2020-08-07syscall: support sparc64 (and maybe other big-endian systems)
Thanks to the GCC compile farm project, we can wire up syscalls for sparc64 and set system-specific SFD_* constants properly. I've FINALLY figured out how to use POSIX::SigSet to generate a usable buffer for the syscall perlfunc. This is required for endian-neutral behavior and relevant to sparc64, at least. There's no need for signalfd-related stuff to be constants, either. signalfd initialization is never a hot path and a stub subroutine for constants uses several KB of memory in the interpreter. We'll drop the needless SEEK_CUR import while we're importing O_NONBLOCK, too.
2020-06-28watch: enable autoflush for STDOUT and STDERR
In case output is redirected to a pipe, ensure stdout and stderr are always unbuffered, as -watch may go long periods without any output to fill up buffers.
2020-06-28watch: wire up IMAP IDLE reapers to DS
We can avoid synchronous `waitpid(-1, 0)' and save a process when simultaneously watching Maildirs. One DS bug is fixed: ->Reset needs to clear the DS $in_loop flag in forked children so dwaitpid() fails and allows git processes to be reaped synchronously. TestCommon also calls DS->Reset when spawning new processes, since t/imapd.t uses DS->EventLoop while waiting on -watch to write.
2020-06-28watch: use signalfd for Maildir watching
We can get rid of the janky wannabe self-using-a-directory-instead-of-pipe thing we needed to workaround Filesys::Notify::Simple being blocking. For existing Maildir users, this should be more robust and immune to missed wakeups for signalfd and kqueue-enabled systems; as well as being immune to BOFHs clearing $TMPDIR and preventing notifications from firing. The IMAP IDLE code still uses normal Perl signals, so it's still vulnerable to missed wakeups. That will be addressed in future commits.
2020-06-28watch: remove Filesys::Notify::Simple dependency
Since we already use inotify and EVFILT_VNODE (kqueue) in -imapd, we might as well use them directly in -watch, too. This will allow public-inbox-watch to use PublicInbox::DS for timers to watch newsgroups/mailboxes and have saner signal handling in future commits.
2020-02-06treewide: run update-copyrights from gnulib for 2019
I didn't wait until September to do it, this year!
2019-09-09run update-copyrights from gnulib for 2019
2018-02-07update copyrights for 2018
Using update-copyrights from gnulib While we're at it, use the SPDX identifier for AGPL-3.0+ to ease mechanical processing.
2017-06-26watch: use "self-inotify-tempfile trick" for quit
This should be more reliable and safer as it'll ensure existing fast-import instances are shut down properly.

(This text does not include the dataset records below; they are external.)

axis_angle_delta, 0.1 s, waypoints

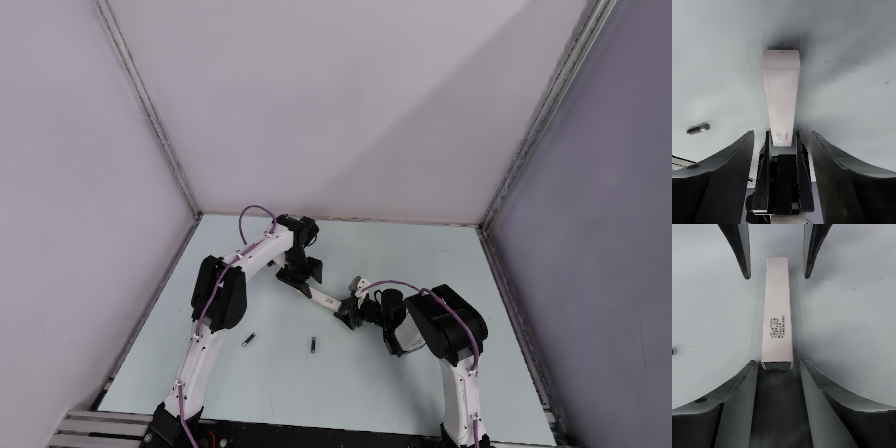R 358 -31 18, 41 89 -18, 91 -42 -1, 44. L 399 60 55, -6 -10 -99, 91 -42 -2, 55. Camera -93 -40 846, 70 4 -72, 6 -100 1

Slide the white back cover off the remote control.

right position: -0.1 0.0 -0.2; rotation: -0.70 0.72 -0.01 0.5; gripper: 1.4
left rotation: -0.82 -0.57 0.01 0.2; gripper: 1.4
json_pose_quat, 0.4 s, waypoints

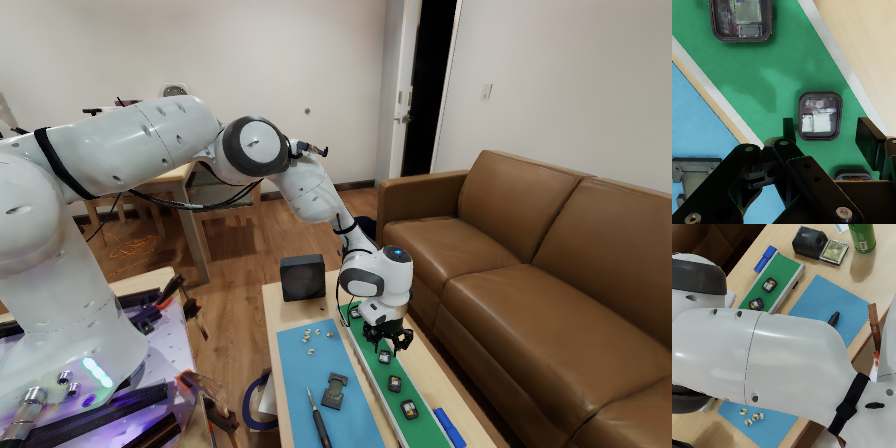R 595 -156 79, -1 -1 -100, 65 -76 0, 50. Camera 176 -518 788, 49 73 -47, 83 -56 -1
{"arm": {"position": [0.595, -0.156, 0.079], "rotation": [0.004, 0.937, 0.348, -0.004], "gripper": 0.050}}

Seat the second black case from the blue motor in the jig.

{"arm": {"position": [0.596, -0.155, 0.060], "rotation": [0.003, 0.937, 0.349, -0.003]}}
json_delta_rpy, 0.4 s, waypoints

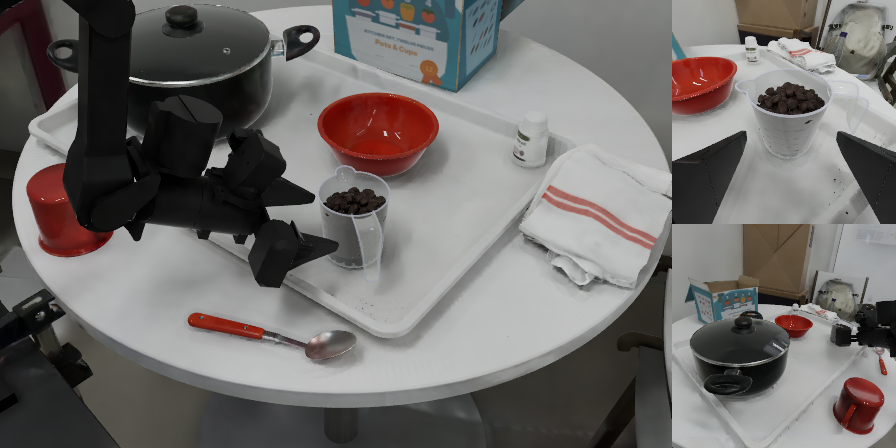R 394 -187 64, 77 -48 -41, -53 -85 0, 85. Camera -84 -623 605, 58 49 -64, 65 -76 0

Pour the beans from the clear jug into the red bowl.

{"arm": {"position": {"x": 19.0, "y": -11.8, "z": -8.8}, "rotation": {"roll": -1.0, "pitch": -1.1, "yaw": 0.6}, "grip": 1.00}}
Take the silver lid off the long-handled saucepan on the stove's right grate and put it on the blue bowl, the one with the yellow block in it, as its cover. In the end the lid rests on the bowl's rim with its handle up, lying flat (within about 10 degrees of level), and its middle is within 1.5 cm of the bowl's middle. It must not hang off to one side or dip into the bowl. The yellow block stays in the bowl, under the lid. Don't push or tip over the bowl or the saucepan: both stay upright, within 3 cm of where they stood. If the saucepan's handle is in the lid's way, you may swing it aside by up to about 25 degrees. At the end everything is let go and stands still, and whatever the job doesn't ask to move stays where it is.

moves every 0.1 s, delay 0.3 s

2017-06-26watch: improve fairness during full rescans
We need to ensure new messages are being processed fairly during full rescans, so have the ->scan subroutine yield and reschedule itself. Additionally, having a long-running task inside the signal handler is dangerous and subject to reentrancy bugs. Due to the limitations of the Filesys::Notify::Simple interface, we cannot rely on multiplexing I/O interfaces (select, IO::Poll, Danga::Socket, etc...) for this. Forking a separate process was considered, but it is more expensive for a mostly-idle process. So, we use a variant of the "self-pipe trick" via inotify (or whatever Filesys::Notify::Simple gives us). Instead of writing to our own pipe, we write to a file in our own temporary directory watched by Filesys::Notify::Simple to trigger events in signal handlers.
2017-06-26watch: ensure HUP causes the scanner to be reloaded
Otherwise the old watcher may run indefinitely
2016-08-12public-inbox-watch: support reloading config with SIGHUP
This can be useful for adding new lists, as restarting is expensive (but still non-lossy).
2016-06-17watch: introduce watch directive
This will allow users to run importers off existing mail accounts where they may not have access to run -mda. Currently, we only support Maildirs, but IMAP ought to be doable.